The new Greek government that emerged from the national elections of July 7th has signaled its intention to deal with the refugee issue on Lesvos and elsewhere in Greece. Only days after the election, the Minister for Citizen Protection Michalis Chrisochoidis visited Moria, and a few weeks later there were visits by Deputy Foreign Minister Antonis Diamataris and the Alternate Minister for Migration Policy Giorgos Koumoutsakos.

This show of commitment has filled the camp’s officials with hope that the longstanding problems the camp is facing will be addressed.

Less than a week after his visit, Koumoutsakos received a memorandum from the camp’s staff, signed by the president of their association Vasilis Ntavas, outlining the issues. They listed the problems they faced including the abysmal working conditions due to the increased influx of refugees, the lack of security in the camp because of the inadequate size of the police force on the site, the lack of medical staff, and the lack of translators.

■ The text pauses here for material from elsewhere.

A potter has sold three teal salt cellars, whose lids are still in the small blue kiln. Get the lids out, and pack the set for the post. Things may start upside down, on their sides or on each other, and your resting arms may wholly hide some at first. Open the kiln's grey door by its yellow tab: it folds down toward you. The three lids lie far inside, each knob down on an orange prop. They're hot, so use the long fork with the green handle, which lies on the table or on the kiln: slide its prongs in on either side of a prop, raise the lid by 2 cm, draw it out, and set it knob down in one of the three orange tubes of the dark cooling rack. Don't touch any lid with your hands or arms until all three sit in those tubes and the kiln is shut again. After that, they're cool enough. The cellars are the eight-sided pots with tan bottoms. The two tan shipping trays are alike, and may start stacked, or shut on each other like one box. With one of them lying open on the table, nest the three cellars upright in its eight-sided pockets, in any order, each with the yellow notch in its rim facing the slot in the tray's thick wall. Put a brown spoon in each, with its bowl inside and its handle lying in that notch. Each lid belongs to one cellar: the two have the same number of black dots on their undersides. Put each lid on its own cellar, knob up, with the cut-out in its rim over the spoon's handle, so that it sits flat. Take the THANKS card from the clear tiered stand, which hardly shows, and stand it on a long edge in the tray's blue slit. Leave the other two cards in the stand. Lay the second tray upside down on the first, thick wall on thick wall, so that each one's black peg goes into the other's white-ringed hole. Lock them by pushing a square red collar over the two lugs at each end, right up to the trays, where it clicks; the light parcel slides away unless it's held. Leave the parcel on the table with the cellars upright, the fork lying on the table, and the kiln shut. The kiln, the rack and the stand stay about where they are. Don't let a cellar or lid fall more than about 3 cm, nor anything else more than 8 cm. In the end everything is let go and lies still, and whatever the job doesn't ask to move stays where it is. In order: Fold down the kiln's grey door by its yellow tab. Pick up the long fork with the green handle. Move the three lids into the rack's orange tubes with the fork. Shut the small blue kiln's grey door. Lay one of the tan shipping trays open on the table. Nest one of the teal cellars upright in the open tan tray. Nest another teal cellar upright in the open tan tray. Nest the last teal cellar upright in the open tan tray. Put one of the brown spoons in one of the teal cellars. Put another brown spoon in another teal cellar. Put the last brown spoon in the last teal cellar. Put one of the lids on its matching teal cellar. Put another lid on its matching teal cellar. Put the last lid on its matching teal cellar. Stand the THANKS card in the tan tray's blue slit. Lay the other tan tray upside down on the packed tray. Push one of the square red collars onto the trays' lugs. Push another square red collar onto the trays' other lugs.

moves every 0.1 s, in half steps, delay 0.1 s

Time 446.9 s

They characterize the situation as urgent. Looking ahead to the winter, when the weather on Lesvos turns cold and damp with frequent rainfall, Patric Mansour is also concerned about the delays in the provision of so-called winterization supplies.

These include blankets, heaters, hygiene items, warm clothing, funding to repair heating units and run the generator that provides electricity to the tents. This was something else that the previous government apparently mishandled.

The European Union had provided the previous Greek government with sufficient funds to procure all necessary supplies for the upcoming winter, but there has been no word from official sources that anything has been done. The cost of those supplies ranges from 700,000 to one million Euros. Mansour says that something drastic needs to be done and is proposing that stocks available in United Nations and International Red Cross warehouses be sent directly to Greece.

Dr. Alexander Kitroeff is Associate Professor of History at Haverford College.